RADBlast! Transformation at Jordan Downs, RAD & Section 18 Blends, End of the Year Closing Deadlines and More!

RADBlast! Transformation at Jordan Downs, RAD & Section 18 Blends, End of the Year Closing Deadlines and More!

Transformation at Jordan Downs in Los Angeles, CA 

Jordan Downs, located in the Watts neighborhood of southern Los Angeles, California, was built in the 1940s as housing for war workers during World War II. In the early 1950s, Jordan Downs became public housing under the management of the Housing Authority of the City of Los Angeles (HACLA). While it provides an essential lifeline in a city with rapidly rising rental costs, the property was in dire need of modernization. In addition, it was isolated, with its site in both a food desert as well as lacking transit access to economic opportunities for its residents.

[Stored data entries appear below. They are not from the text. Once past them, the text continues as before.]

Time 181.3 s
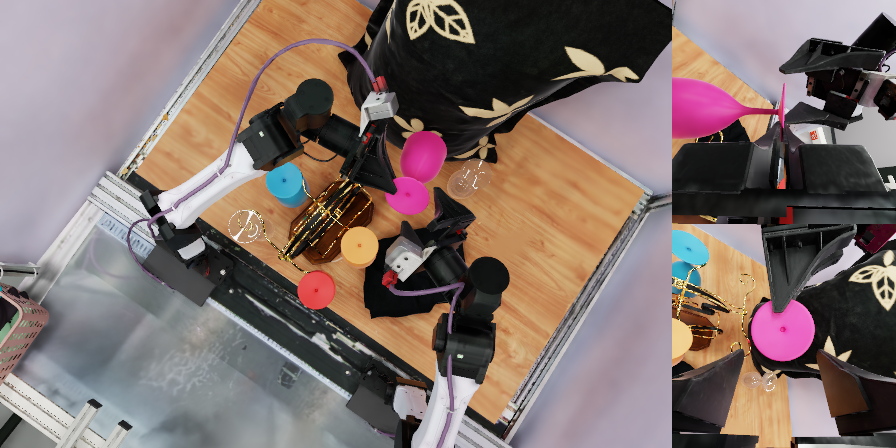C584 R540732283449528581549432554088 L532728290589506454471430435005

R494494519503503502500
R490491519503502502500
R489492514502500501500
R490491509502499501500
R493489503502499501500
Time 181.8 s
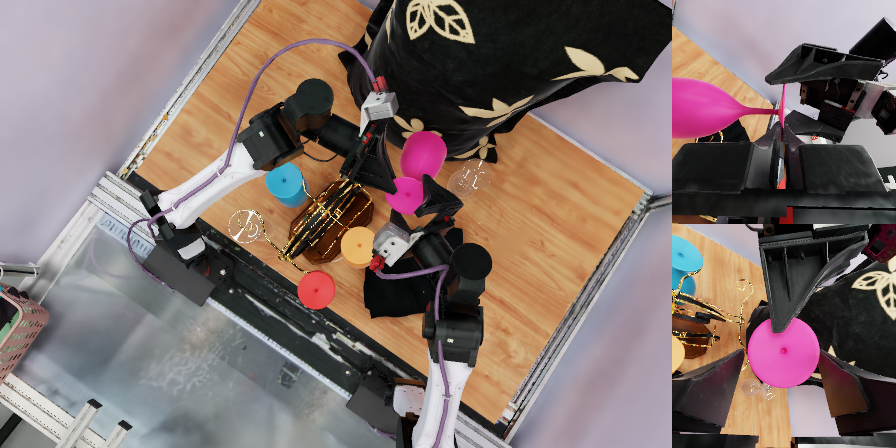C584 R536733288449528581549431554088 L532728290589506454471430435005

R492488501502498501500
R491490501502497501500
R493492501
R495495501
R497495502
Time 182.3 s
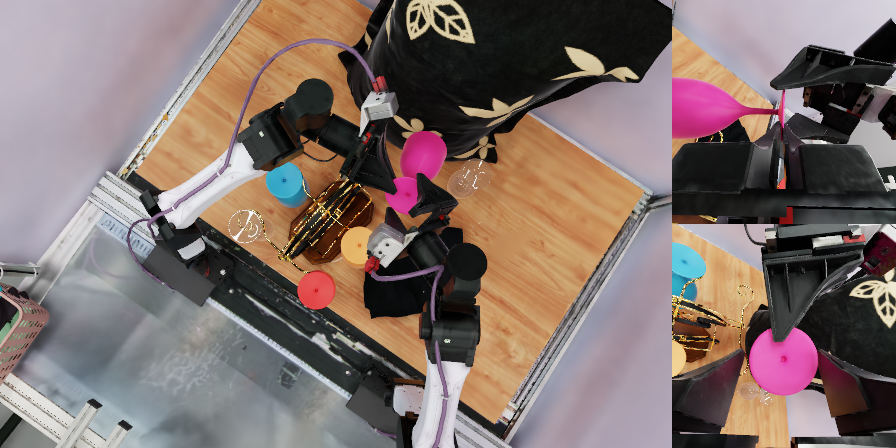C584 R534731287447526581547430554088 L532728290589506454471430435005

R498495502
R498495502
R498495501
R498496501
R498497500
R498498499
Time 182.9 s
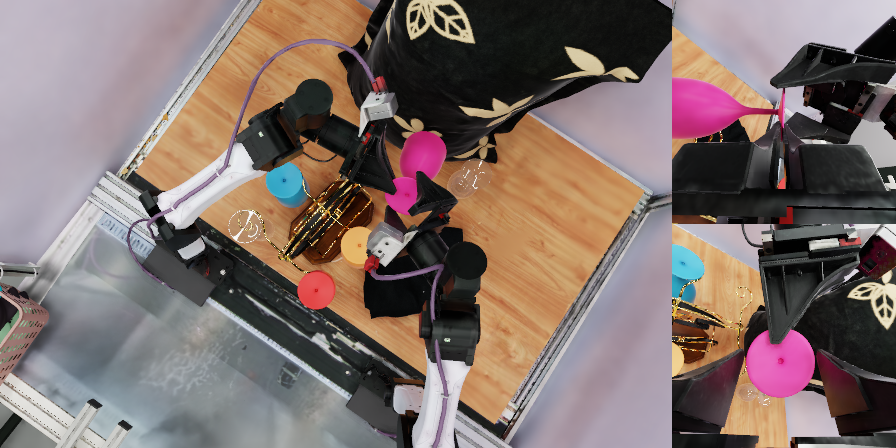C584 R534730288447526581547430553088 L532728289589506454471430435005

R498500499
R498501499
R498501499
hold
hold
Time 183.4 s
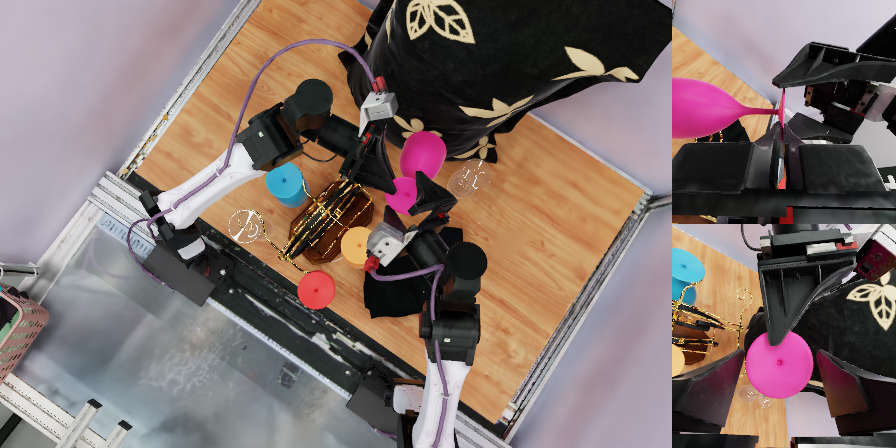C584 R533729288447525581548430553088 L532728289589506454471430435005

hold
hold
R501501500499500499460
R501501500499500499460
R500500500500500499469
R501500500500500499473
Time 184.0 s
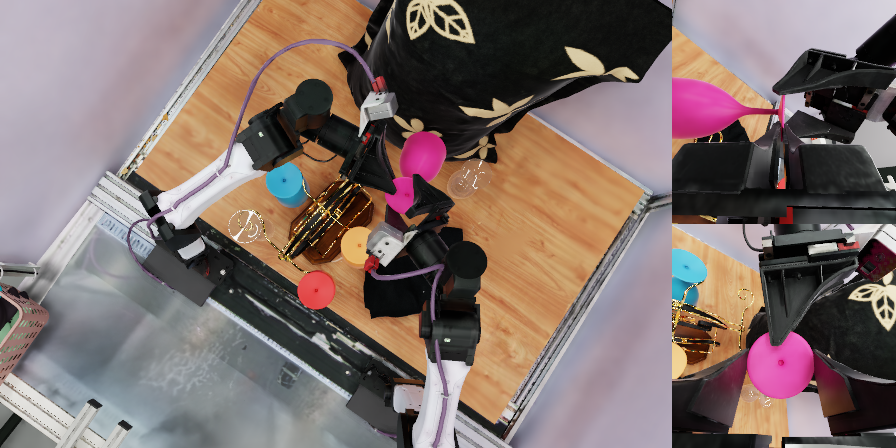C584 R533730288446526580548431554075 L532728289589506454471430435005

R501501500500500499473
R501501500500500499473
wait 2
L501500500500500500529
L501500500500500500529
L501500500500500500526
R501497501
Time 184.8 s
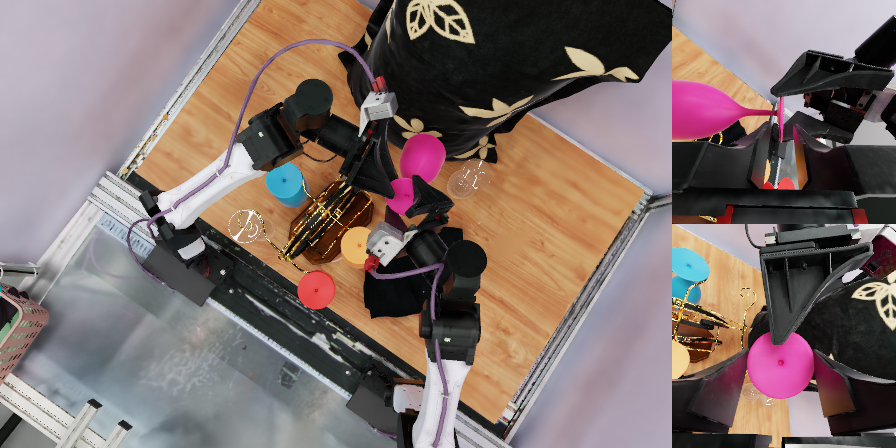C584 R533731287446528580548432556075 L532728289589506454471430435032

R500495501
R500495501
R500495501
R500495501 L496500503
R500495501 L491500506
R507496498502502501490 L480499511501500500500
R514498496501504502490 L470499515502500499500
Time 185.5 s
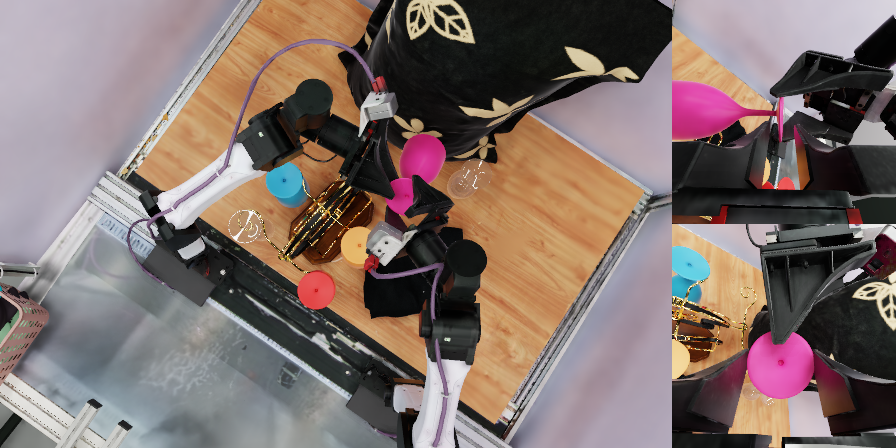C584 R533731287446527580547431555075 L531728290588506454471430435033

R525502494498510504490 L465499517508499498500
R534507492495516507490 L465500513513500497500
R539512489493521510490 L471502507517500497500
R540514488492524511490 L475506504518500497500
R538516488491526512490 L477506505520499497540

Following years of resident and community engagement, HACLA deployed the Rental Assistance Demonstration (RAD) and other tools to reinvest in this community, rebuilding all of the existing homes, doubling the affordable housing on site from 700 to approximately 1,400 affordable rental units, adding market-rate units to ensure a mixed-income development, and reshaping the surrounding community. The City of Los Angeles is roughly halfway through implementing a 10-year master plan for the complex, with plans to continue to use RAD through 2027, while also adding nine acres of public park space and a new retail center, including a grocery store, at Century Boulevard and Alameda Street.

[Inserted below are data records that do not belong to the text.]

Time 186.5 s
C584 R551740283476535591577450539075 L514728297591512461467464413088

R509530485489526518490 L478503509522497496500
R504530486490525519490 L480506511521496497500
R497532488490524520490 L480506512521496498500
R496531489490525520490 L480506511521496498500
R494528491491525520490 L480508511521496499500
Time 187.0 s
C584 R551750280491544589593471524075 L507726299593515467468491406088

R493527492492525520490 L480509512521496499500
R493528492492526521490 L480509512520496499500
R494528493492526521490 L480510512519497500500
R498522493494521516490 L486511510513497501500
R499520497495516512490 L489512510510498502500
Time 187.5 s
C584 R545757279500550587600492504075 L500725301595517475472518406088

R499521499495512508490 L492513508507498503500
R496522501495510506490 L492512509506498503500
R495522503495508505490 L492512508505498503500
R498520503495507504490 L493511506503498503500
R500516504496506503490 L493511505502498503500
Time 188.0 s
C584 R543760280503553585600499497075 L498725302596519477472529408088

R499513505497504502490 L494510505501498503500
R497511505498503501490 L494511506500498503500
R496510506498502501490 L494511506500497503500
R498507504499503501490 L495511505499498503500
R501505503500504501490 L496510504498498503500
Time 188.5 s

Read about how HACLA engaged residents throughout this transformation, how all residents have the opportunity to move into newly built apartments, and residents’ positive reactions as their neighborhood and housing is being revitalized through RAD.

View the Photo Essay Here

End of the Year Closing Deadlines

In the spring of each year, the Office of Recapitalization establishes timelines for year-end closings of RAD transactions. We provide these timelines and establish deadlines due to the high demand to close RAD transactions during October, November, and December, particularly those using tax credit transactions. Additionally, we want to make our pipeline management strategies as transparent and predictable as possible to assist PHAs and their development partners with their planning.

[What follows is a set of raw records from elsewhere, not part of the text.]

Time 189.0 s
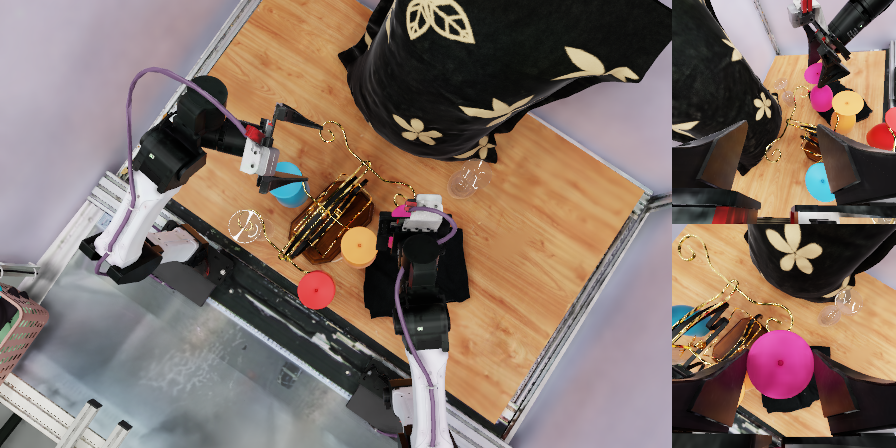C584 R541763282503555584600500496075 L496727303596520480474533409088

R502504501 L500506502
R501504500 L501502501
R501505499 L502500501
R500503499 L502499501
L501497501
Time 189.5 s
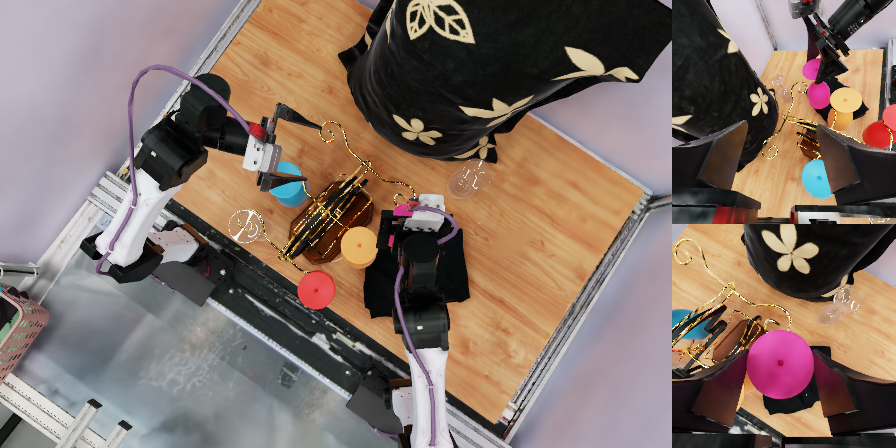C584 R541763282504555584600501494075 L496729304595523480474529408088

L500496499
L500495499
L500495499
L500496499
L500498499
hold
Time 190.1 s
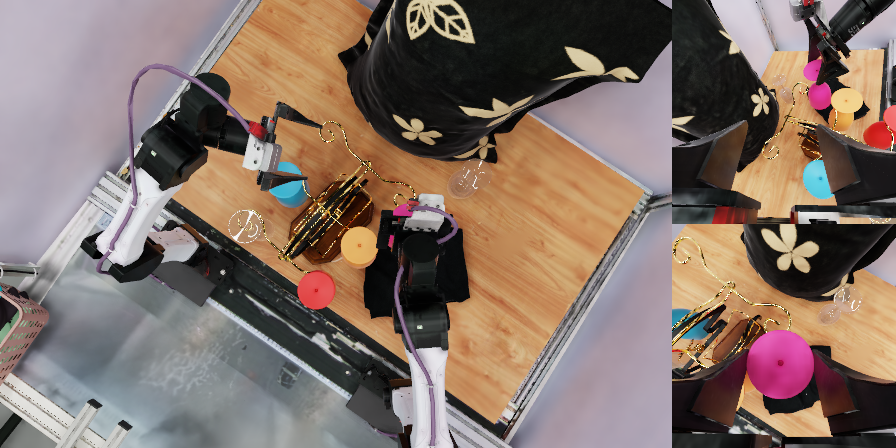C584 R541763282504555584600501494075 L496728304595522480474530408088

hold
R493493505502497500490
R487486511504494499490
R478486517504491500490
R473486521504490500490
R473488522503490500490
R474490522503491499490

If closing by a specific date is an important part of your transaction, we strongly recommend that you submit ahead of the applicable deadlines, build sufficient time into your schedule to meet all timeline requirements, and allow for unexpected delays.

 Required Action NOVEMBER

Deadlines to close by November 30, 2022

DECEMBER

Deadlines to close by December 31, 2022

Upload all required Financing Plan documents* July 1 August 1
Receive a HUD-executed RCC August 31 September 30
Submit complete closing package September 16 October 14
All RAD documents approved and ready for HUD signatures November 14 December 12

 When transaction volume exceeds our processing capacity, HUD will prioritize our work based on several factors, including:

  • Adherence to the deadlines set forth;
  • Critical deadlines beyond the control of the PHA and its development team. HUD will require documentation of these deadlines when considering this factor;
  • Lower priority will be given to transactions when RAD Conversion Commitments (RCCs) have been extended past their original 90-day term from HUD issuance, when RCCs have been placed on Delayed Submission Status, and when an RCC expired and a new RCC was subsequently issued.

If you have any questions and you have an RCC, please contact your Closing Coordinator. If you do not yet have an RCC for your transaction, please contact your Transaction Manager.

RAD’s Recent Closings

HUD highlighted numerous RAD closings across the country preserving critical affordable housing for low-income tenants. The most recent closing was in Tampa, FL, where HUD closed a RAD Conversion Transaction with the Housing Authority of the City of Tampa Florida, to build 196 deep affordable rental homes. (April 18, 2022). Other closings were in Duluth, MN, Washington, DC, Kansas City, MO, Cleveland, OH, and Wilson, NC.